Sponsorship Research for the Placemaking World (video)

In The Art of Placemaking Conference Videos,Videos by Peter A. Mello / 2014/03/25 / 0 Comments

Performance Research: Measuring What Matters

Measuring What Matters in Sponsorship Research

While it’s great to attend a conference and hear from all the experts from within your field, it can be even more useful to hear from experts who work in other fields. At The Art of Placemaking conference we invited Jed Pearsall, founder and president of Performance Research, a global leader in marketing and sponsorship research for Fortune 50 brands, to share his experiences in working with companies that sponsor the Arts. Performance Research’s mission is to help clients capture and measure the value of sponsorship and experiential marketing and reveal the essential truth about the impact.

Performance Research

There was lots of great information in this session. Here’s the continuum of sponsorship research that increases in importance as you move along it from left to right.

Sponsorship research

Jed cited David D’Alessandro, CEO, John Hancock Insurance, and author of Brand Warfare, as being particularly applicable for placemakers:

“Arts & cultural sponsorships have two enormous advantages. First, they represent one of the last kinds of sponsorships where consumers give you credit for just showing up…Secondly, they allow you to be distinctive and win attention by doing something unexpected.”
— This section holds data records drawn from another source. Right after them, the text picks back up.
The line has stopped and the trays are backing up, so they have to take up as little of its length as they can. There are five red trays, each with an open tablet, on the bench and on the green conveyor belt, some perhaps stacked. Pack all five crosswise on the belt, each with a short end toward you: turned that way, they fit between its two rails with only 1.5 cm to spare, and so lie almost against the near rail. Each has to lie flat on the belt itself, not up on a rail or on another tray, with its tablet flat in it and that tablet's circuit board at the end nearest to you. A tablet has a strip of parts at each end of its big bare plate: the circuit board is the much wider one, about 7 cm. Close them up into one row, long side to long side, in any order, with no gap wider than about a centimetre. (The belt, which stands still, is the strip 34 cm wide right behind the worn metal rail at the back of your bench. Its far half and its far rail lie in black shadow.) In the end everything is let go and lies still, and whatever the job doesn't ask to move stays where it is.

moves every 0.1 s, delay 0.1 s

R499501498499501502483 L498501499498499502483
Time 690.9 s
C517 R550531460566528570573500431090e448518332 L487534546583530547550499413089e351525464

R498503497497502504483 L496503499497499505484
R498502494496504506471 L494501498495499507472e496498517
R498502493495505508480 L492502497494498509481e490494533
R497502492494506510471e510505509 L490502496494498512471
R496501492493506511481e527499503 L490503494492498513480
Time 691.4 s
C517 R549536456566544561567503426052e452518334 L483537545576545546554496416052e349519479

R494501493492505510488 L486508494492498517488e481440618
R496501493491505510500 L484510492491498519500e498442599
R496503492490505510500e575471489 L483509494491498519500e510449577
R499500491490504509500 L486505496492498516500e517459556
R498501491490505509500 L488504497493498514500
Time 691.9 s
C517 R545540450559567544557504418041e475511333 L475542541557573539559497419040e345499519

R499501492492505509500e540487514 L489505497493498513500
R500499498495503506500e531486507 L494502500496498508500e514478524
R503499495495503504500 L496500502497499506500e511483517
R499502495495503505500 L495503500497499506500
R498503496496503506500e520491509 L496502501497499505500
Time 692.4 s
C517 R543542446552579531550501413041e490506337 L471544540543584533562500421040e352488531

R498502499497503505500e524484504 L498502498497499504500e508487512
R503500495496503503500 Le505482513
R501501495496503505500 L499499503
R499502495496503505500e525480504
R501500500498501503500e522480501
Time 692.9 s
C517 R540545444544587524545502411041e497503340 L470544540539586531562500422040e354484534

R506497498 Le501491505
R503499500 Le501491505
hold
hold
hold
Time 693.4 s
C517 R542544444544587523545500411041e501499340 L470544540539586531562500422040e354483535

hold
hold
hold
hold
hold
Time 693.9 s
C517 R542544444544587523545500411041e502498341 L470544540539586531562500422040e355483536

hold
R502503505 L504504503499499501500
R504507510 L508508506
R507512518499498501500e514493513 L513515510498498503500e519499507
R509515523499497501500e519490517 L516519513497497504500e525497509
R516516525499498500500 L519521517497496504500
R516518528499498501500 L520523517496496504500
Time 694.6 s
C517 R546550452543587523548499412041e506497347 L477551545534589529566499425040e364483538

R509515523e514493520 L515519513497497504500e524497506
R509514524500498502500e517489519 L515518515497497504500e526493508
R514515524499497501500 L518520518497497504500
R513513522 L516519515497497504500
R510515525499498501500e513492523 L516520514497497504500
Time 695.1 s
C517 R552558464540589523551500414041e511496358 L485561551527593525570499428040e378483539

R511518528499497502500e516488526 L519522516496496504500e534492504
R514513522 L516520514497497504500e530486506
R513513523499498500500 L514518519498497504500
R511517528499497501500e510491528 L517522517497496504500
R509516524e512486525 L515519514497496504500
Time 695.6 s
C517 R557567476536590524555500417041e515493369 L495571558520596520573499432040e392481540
Many audience members expressed surprise when Jed advised that in all their years of conducting sponsorship research on arts properties, visitors have never expressed concerns to Performance Research about over-commercialization despite this being the biggest fear of art organizations and a hurdle in keeping many from entering into valuable partnerships with corporations. Consumers understand and appreciate that many events and exhibitions would not take place without corporate sponsorship.